4) Penata musik, mempersiapkan musik dan sound
effect sesuai dengan naskah.
5) Editor,
melakukan koreksi terhadap hasil rekaman dan melakukan mixing tutur
( dialog / drama ) dengan musik dan sound effect yang
diperlukan sesuai naskah.
b) Rembug Naskah (Script Conference)
Setelah Sutradara menerima dan
mempelajari, kemudian dilakukan rembug naskah dengan penulis naskah, ahli
materi dan ahli media. Rembug naskah diperlukan untuk menyamakan persepsi
pemahaman terhadap naskah, sehingga apabila diproduksi tidak terjadi kesalahan
yang fatal.
c) Pemilihan Pemain (Casting)
Setelah rembug naskah dilakukan,
langkah selanjutnya yaitu pemilihan pemain. Pemain disini adalah orang yang
akan memerankan tokoh dalam naskah. Pemilihan pemain yang baik, sesuai dengan karakter
tokoh yang dituntut dalam naskah akan membuat media audio bagus dan menarik.
d) Latihan
Kering
Latihan kering maksudnya, para
pemain diberi kesempatan untuk mempelajari naskah dan berlatih sebelum rekaman,
agar mereka benar-benar paham akan isi pesan, alur cerita dan peran
masing-masing dalam naskah tersebut. Hal ini untuk menghindari banyak kesalahan
pada saat rekaman.
e) Rekaman(Recording)
Rekaman adalah proses pengambilan
suara dari masing-masing pemain. Sutradara adalah pengendali sepenuhnya
jalannya rekaman. Sutradara bertanggung jawab atas kualitas hasil rekaman.
3. Tahap Pasca Produksi
Setelah produksi selesai dilakukan,
tahap selanjutnya yaitu pasca produksi. Kegiatan pasca produksi langkah-langkah
yang sebaiknya dilakukan, yaitu:
a) Editing dan Mixing
Editing: maksudnya adalah membuang atau memotong
kata-kata salah yang dianggap tidak perlu atau juga menambah
efek, misalnya echo. Mixing: maksudnya
mencampur atau menambah musik, background, dan sound effect sehingga
media audio lebih terkesan menarik.
b) Preview
Preview adalah kegiatan evaluasi
terhadap hasil produksi. Preview ini dilakukan oleh tim yang melibatkan
pengkaji materi, pengkaji media, dan sutradara sebagai penanggung jawab produksinya.

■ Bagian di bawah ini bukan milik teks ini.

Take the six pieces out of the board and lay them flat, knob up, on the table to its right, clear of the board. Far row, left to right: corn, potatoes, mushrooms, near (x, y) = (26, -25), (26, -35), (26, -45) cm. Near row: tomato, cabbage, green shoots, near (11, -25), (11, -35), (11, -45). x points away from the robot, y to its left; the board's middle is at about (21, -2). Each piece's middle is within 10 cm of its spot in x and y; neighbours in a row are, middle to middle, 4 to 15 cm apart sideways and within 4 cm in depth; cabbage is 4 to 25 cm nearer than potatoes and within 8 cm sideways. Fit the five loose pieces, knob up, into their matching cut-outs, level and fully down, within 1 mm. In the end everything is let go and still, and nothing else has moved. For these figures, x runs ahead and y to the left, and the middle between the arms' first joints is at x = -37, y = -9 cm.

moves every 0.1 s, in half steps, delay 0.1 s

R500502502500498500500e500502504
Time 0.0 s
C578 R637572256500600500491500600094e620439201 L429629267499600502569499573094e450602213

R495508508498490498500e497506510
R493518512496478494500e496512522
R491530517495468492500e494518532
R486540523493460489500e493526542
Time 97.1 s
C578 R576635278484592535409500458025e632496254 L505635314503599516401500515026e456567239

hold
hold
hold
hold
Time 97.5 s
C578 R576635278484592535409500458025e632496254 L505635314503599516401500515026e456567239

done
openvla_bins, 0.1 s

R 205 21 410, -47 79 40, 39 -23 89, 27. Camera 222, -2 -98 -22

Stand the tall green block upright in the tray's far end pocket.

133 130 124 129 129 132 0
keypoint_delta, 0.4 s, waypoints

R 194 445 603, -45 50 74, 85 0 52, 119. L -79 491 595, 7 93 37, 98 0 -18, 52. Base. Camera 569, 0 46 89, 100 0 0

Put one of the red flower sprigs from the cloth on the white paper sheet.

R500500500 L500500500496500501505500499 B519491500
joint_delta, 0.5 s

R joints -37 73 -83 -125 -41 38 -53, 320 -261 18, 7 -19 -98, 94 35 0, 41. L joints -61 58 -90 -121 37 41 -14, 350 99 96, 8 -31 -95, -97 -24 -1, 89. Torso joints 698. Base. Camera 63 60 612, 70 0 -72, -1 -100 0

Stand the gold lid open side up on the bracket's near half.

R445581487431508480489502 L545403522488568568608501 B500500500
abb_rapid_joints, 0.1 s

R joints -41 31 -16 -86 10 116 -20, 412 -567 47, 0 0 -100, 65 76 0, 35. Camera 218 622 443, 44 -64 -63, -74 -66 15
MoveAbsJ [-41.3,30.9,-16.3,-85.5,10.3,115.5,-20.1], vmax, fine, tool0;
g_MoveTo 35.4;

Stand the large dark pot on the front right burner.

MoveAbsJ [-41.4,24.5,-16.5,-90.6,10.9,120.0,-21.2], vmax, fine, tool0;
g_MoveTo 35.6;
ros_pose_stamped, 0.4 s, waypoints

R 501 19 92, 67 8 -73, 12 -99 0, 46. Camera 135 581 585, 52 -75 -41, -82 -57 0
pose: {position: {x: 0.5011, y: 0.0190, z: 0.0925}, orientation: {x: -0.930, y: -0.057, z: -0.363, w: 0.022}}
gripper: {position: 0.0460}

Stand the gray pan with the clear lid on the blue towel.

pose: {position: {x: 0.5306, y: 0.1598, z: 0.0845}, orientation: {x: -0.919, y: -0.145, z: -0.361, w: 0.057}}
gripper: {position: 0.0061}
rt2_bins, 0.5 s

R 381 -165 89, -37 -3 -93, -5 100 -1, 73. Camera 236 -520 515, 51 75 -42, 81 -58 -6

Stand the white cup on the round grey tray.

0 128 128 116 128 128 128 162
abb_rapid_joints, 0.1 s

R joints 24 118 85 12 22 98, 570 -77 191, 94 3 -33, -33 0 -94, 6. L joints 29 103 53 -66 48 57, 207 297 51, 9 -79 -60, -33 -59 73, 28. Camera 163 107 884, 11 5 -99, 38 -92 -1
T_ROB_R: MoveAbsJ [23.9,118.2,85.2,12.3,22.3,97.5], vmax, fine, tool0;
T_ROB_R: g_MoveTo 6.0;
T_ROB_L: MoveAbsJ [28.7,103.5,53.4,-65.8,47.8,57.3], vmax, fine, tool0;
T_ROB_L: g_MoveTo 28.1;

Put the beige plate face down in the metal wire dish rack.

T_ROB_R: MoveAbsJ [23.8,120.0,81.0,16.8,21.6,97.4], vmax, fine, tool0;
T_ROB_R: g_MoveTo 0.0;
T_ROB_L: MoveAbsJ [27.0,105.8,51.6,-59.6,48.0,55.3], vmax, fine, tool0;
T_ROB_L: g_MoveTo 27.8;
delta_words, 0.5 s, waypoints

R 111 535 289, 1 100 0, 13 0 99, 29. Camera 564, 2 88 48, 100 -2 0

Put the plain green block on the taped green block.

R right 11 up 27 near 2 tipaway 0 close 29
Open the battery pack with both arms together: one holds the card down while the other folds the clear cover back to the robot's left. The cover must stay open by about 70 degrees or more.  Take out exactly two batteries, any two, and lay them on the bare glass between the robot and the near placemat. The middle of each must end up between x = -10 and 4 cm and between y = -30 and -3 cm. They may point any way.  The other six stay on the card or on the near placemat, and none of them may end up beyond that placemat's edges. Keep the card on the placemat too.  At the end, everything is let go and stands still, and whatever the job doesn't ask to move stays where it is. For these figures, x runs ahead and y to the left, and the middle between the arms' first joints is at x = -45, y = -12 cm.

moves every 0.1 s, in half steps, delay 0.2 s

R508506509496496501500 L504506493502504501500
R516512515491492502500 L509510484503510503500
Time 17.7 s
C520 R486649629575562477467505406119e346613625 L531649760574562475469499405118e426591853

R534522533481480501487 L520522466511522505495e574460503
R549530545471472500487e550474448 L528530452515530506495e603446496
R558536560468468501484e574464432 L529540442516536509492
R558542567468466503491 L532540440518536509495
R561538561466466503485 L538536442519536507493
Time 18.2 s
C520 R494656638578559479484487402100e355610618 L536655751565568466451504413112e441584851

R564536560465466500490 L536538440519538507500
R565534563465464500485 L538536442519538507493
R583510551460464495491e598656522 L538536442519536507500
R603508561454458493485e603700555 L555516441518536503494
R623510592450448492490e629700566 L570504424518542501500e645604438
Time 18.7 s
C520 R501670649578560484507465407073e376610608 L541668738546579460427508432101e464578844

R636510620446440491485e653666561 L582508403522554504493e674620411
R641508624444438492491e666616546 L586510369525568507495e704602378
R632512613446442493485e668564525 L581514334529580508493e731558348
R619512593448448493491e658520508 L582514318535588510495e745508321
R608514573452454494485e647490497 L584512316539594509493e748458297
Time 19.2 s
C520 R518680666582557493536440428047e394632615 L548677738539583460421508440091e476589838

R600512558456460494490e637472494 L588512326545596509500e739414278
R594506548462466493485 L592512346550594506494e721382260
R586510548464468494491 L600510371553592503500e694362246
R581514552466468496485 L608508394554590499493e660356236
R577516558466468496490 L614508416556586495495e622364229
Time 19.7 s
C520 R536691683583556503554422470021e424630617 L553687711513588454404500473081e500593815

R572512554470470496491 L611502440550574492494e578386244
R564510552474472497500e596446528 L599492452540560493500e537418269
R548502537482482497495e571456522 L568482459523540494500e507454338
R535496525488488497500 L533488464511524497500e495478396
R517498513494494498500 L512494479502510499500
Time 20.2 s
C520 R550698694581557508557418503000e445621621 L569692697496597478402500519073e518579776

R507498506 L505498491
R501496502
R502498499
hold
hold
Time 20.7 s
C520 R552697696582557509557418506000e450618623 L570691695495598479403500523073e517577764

Evaluasi terhadap hasil produksi ini ditinjau dari segi materi dan media. Dari
segi materi misalnya ketepatan pengucapan. Tinjauan media, misalnya ketepatan
penggunaan musik, efek suara (sound effect), kualitas suara, meliputi
ada tidaknya noise, kestabilan volume. Jika hasil produksi belum
dinyatakan layak, maka harus dilakukan perbaikan sesuai dengan masukan tim
preview
c) Pembuatan Master Audio Pembelajaran (Mastering)
Menyimpan
atau merekam hasil produksi media audio pembelajaran ini dalam kaset, CD, atau
media penyimpanan lainnya. Master media audio pembelajaran ini yang kemudian
akan dijadikan master jika diperlukan penggandaan.